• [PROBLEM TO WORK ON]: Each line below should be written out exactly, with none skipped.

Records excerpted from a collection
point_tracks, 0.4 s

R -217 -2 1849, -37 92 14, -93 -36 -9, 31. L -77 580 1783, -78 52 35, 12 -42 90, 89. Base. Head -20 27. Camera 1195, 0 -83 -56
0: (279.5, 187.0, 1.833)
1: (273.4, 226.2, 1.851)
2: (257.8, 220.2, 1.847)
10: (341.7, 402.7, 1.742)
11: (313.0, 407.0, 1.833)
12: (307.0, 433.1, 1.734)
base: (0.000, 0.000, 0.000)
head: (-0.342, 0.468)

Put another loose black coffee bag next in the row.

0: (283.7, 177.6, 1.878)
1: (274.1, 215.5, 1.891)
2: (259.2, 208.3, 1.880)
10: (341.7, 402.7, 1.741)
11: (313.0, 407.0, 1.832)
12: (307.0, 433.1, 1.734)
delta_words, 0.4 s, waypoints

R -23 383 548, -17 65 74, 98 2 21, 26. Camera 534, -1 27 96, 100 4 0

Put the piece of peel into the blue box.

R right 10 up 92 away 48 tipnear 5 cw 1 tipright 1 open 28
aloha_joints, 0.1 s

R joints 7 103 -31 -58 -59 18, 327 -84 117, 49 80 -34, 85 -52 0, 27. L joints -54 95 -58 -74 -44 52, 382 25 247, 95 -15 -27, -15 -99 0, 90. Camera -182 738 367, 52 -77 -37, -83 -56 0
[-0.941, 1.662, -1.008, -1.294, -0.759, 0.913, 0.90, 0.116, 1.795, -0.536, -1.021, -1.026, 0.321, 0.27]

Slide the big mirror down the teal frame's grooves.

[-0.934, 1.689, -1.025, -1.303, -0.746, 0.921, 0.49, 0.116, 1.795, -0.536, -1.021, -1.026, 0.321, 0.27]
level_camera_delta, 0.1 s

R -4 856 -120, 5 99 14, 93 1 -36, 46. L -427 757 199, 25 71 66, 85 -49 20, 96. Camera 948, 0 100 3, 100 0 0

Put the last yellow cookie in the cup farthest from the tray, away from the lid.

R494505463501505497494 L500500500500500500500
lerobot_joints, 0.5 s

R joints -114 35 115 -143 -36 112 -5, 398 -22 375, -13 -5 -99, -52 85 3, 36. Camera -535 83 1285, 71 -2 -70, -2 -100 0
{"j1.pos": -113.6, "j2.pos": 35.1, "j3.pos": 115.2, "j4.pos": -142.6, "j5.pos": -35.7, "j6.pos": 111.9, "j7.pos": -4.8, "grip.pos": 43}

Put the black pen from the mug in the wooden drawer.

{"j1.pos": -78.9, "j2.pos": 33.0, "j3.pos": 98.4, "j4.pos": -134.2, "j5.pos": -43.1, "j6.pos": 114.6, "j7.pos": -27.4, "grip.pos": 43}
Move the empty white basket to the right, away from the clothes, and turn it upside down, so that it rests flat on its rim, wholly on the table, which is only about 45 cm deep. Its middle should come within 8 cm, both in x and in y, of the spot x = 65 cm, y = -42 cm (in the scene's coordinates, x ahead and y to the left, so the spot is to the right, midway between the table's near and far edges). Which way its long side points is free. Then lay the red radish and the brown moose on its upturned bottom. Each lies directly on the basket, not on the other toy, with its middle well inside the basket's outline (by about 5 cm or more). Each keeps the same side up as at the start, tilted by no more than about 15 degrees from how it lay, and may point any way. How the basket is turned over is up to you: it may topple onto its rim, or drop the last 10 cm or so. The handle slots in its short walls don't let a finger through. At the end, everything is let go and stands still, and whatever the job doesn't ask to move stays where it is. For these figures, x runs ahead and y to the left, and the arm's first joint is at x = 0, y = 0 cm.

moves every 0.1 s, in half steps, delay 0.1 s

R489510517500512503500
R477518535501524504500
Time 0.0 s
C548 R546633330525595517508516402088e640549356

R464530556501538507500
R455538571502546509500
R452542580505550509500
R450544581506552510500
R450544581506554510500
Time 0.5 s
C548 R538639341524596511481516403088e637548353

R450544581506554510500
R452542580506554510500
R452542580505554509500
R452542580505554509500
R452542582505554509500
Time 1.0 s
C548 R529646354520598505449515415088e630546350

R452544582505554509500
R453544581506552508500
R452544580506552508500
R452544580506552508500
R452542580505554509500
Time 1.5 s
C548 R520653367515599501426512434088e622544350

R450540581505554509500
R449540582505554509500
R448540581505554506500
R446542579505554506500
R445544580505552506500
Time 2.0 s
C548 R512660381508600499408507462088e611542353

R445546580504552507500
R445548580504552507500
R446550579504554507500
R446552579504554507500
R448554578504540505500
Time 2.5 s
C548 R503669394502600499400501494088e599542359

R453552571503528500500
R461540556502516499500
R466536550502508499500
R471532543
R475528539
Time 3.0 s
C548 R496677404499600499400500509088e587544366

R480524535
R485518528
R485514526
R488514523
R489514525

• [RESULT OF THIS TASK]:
point_tracks, 0.4 s

R -217 -2 1849, -37 92 14, -93 -36 -9, 31. L -77 580 1783, -78 52 35, 12 -42 90, 89. Base. Head -20 27. Camera 1195, 0 -83 -56
0: (279.5, 187.0, 1.833)
1: (273.4, 226.2, 1.851)
2: (257.8, 220.2, 1.847)
10: (341.7, 402.7, 1.742)
11: (313.0, 407.0, 1.833)
12: (307.0, 433.1, 1.734)
base: (0.000, 0.000, 0.000)
head: (-0.342, 0.468)

Put another loose black coffee bag next in the row.

0: (283.7, 177.6, 1.878)
1: (274.1, 215.5, 1.891)
2: (259.2, 208.3, 1.880)
10: (341.7, 402.7, 1.741)
11: (313.0, 407.0, 1.832)
12: (307.0, 433.1, 1.734)
delta_words, 0.4 s, waypoints

R -23 383 548, -17 65 74, 98 2 21, 26. Camera 534, -1 27 96, 100 4 0

Put the piece of peel into the blue box.

R right 10 up 92 away 48 tipnear 5 cw 1 tipright 1 open 28
aloha_joints, 0.1 s

R joints 7 103 -31 -58 -59 18, 327 -84 117, 49 80 -34, 85 -52 0, 27. L joints -54 95 -58 -74 -44 52, 382 25 247, 95 -15 -27, -15 -99 0, 90. Camera -182 738 367, 52 -77 -37, -83 -56 0
[-0.941, 1.662, -1.008, -1.294, -0.759, 0.913, 0.90, 0.116, 1.795, -0.536, -1.021, -1.026, 0.321, 0.27]

Slide the big mirror down the teal frame's grooves.

[-0.934, 1.689, -1.025, -1.303, -0.746, 0.921, 0.49, 0.116, 1.795, -0.536, -1.021, -1.026, 0.321, 0.27]
level_camera_delta, 0.1 s

R -4 856 -120, 5 99 14, 93 1 -36, 46. L -427 757 199, 25 71 66, 85 -49 20, 96. Camera 948, 0 100 3, 100 0 0

Put the last yellow cookie in the cup farthest from the tray, away from the lid.

R494505463501505497494 L500500500500500500500
lerobot_joints, 0.5 s

R joints -114 35 115 -143 -36 112 -5, 398 -22 375, -13 -5 -99, -52 85 3, 36. Camera -535 83 1285, 71 -2 -70, -2 -100 0
{"j1.pos": -113.6, "j2.pos": 35.1, "j3.pos": 115.2, "j4.pos": -142.6, "j5.pos": -35.7, "j6.pos": 111.9, "j7.pos": -4.8, "grip.pos": 43}

Put the black pen from the mug in the wooden drawer.

{"j1.pos": -78.9, "j2.pos": 33.0, "j3.pos": 98.4, "j4.pos": -134.2, "j5.pos": -43.1, "j6.pos": 114.6, "j7.pos": -27.4, "grip.pos": 43}
Move the empty white basket to the right, away from the clothes, and turn it upside down, so that it rests flat on its rim, wholly on the table, which is only about 45 cm deep. Its middle should come within 8 cm, both in x and in y, of the spot x = 65 cm, y = -42 cm (in the scene's coordinates, x ahead and y to the left, so the spot is to the right, midway between the table's near and far edges). Which way its long side points is free. Then lay the red radish and the brown moose on its upturned bottom. Each lies directly on the basket, not on the other toy, with its middle well inside the basket's outline (by about 5 cm or more). Each keeps the same side up as at the start, tilted by no more than about 15 degrees from how it lay, and may point any way. How the basket is turned over is up to you: it may topple onto its rim, or drop the last 10 cm or so. The handle slots in its short walls don't let a finger through. At the end, everything is let go and stands still, and whatever the job doesn't ask to move stays where it is. For these figures, x runs ahead and y to the left, and the arm's first joint is at x = 0, y = 0 cm.

moves every 0.1 s, in half steps, delay 0.1 s

R489510517500512503500
R477518535501524504500
Time 0.0 s
C548 R546633330525595517508516402088e640549356

R464530556501538507500
R455538571502546509500
R452542580505550509500
R450544581506552510500
R450544581506554510500
Time 0.5 s
C548 R538639341524596511481516403088e637548353

R450544581506554510500
R452542580506554510500
R452542580505554509500
R452542580505554509500
R452542582505554509500
Time 1.0 s
C548 R529646354520598505449515415088e630546350

R452544582505554509500
R453544581506552508500
R452544580506552508500
R452544580506552508500
R452542580505554509500
Time 1.5 s
C548 R520653367515599501426512434088e622544350

R450540581505554509500
R449540582505554509500
R448540581505554506500
R446542579505554506500
R445544580505552506500
Time 2.0 s
C548 R512660381508600499408507462088e611542353

R445546580504552507500
R445548580504552507500
R446550579504554507500
R446552579504554507500
R448554578504540505500
Time 2.5 s
C548 R503669394502600499400501494088e599542359

R453552571503528500500
R461540556502516499500
R466536550502508499500
R471532543
R475528539
Time 3.0 s
C548 R496677404499600499400500509088e587544366

R480524535
R485518528
R485514526
R488514523
R489514525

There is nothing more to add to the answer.